It's not unusual for housing to constitute a given family's single largest monthly expense, but a growing number of people are spending well more than they can afford just to put a roof over their heads. According to a report from Harvard's Joint Center for Housing Studies, an estimated 39 million households can't actually afford their homes. Specifically, one-third of households are spending 30% or more of their take-home pay to cover their housing costs, while almost 19 million families are spending more than 50% of their income on housing.
This data is consistent with a report by the MacArthur Foundation that found that in the three-year period between 2011 and 2014, more than half of Americans made at least one major financial sacrifice in order to manage their housing costs.
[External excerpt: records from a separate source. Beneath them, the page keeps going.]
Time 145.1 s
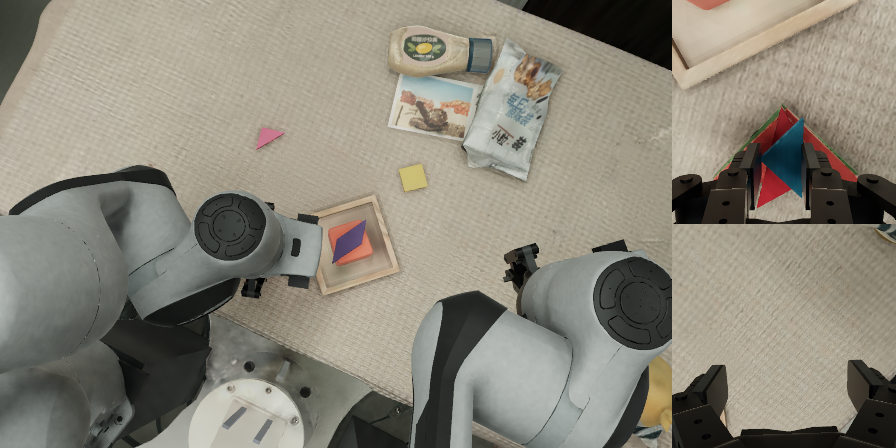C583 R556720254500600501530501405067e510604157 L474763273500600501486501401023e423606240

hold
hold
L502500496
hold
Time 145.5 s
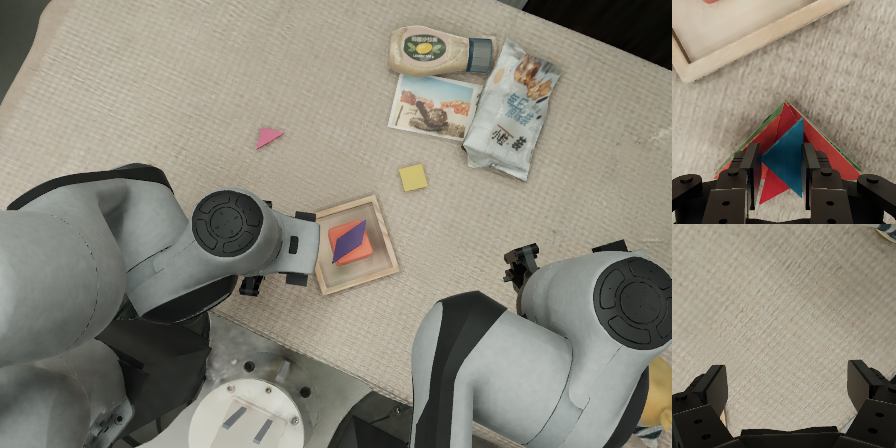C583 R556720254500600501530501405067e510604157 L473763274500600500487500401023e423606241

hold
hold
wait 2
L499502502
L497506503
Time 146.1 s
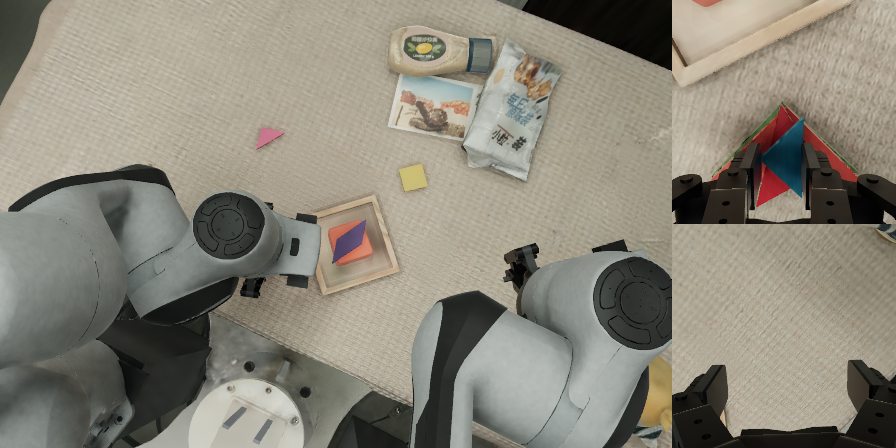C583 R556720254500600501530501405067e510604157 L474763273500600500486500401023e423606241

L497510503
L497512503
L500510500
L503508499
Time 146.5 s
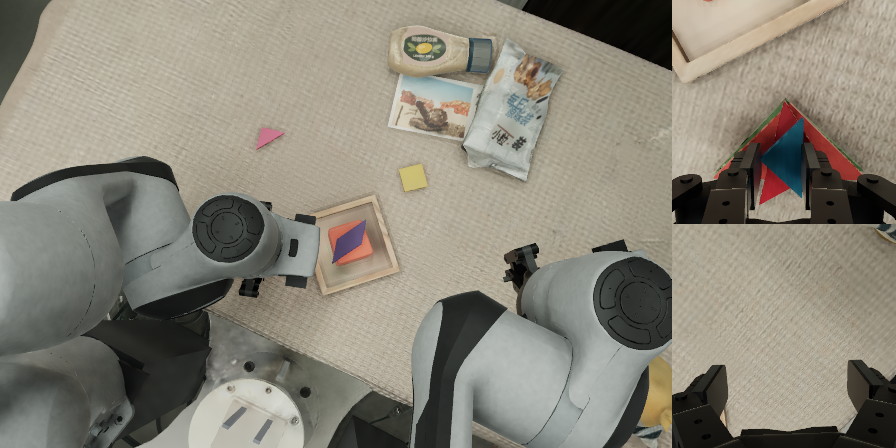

And that's a problem, because while some folks might compensate for their high housing bills by delaying retirement savings, others will go so far as to cut back on healthcare and food -- things you'd think would be non-negotiable.
Furthermore, families that take on higher housing costs than they can afford often fall back on credit cards to pay for their remaining living expenses. And when that happens, they risk kick-starting an almost endless cycle of interest charges and debt.
If you're currently spending more than you can reasonably afford to live in your home, it's time to take a step back and rethink that plan. Otherwise, you could end up compromising your finances irreparably.
The danger of overspending on housing
In a recent Bankrate study, 25% of Americans said that they or someone in their family delayed or downright avoided medical treatment because of financial constraints. And while it's true that healthcare can be astronomical, it's also the sort of expense you don't want to skimp on. But if you take on too much house, that's exactly the choice you'll be faced with.
Here's another interesting piece of data from Bankrate: An estimated 37% of homeowners claim that their mortgage payments have had a major impact on their ability to save money. Of course, it's not just homeowners who have a tendency to overspend on housing. In 2015, close to 12 million households spent more than half of their income on rent. What's even more frightening, however, is the fact that by 2025, that number is expected to grow to 15 million.
Even if you're able to swing your housing payments without having to sacrifice your health, or the amount of food you put you on the table, spending too much on a home could seriously compromise your retirement if your mortgage or rent leaves you no leftover cash to save. Currently, about one-third of adults have no money set aside for the future. And since all workers, regardless of salary, need a means of income outside Social Security once they retire, those who don't save risk sentencing themselves to a cash-strapped existence for what could be several decades' time. Worse yet, those who overspend on housing and ignore their nest eggs may wind up in the unenviable position of never managing to retire at all.
Keep your spending in check
So how much is too much with regard to housing? As a general rule, you should never spend more than 30% of your take-home pay on housing, but that doesn't mean you can feel free to blow that amount on your rent or mortgage payment alone. Rather, that 30% threshold is also meant to encompass the peripheral housing costs you'll face, including property taxes for homeowners and insurance, which both homeowners and renters need.
Also, while some financial experts will tell you that homeowners need not include traditional maintenance in that 30% limit, in reality, you're much better off keeping your total anticipated housing costs to 30% of your income or less. This way, you'll have some wiggle room in your budget for when an unplanned expense pops up.
Are there exceptions to this 30% rule? Maybe a few. If you happen to live somewhere with cheap public transportation and you have excellent health coverage through your employer, then you might get away with exceeding that 30% limit ever so slightly. But you should never, under any circumstances, spend 50% of your earnings on housing, no matter how low your remaining living expenses might be.
Finally, just because many people can safely spend up to 30% of their income on housing doesn't mean you shouldn't aim to keep that number much lower. The less you spend on a home, the more flexibility you'll have to cover your other living costs, and the more opportunity you'll have to save money for the future. And what you may sacrifice in convenience or square footage, you'll more than make up for in financial security.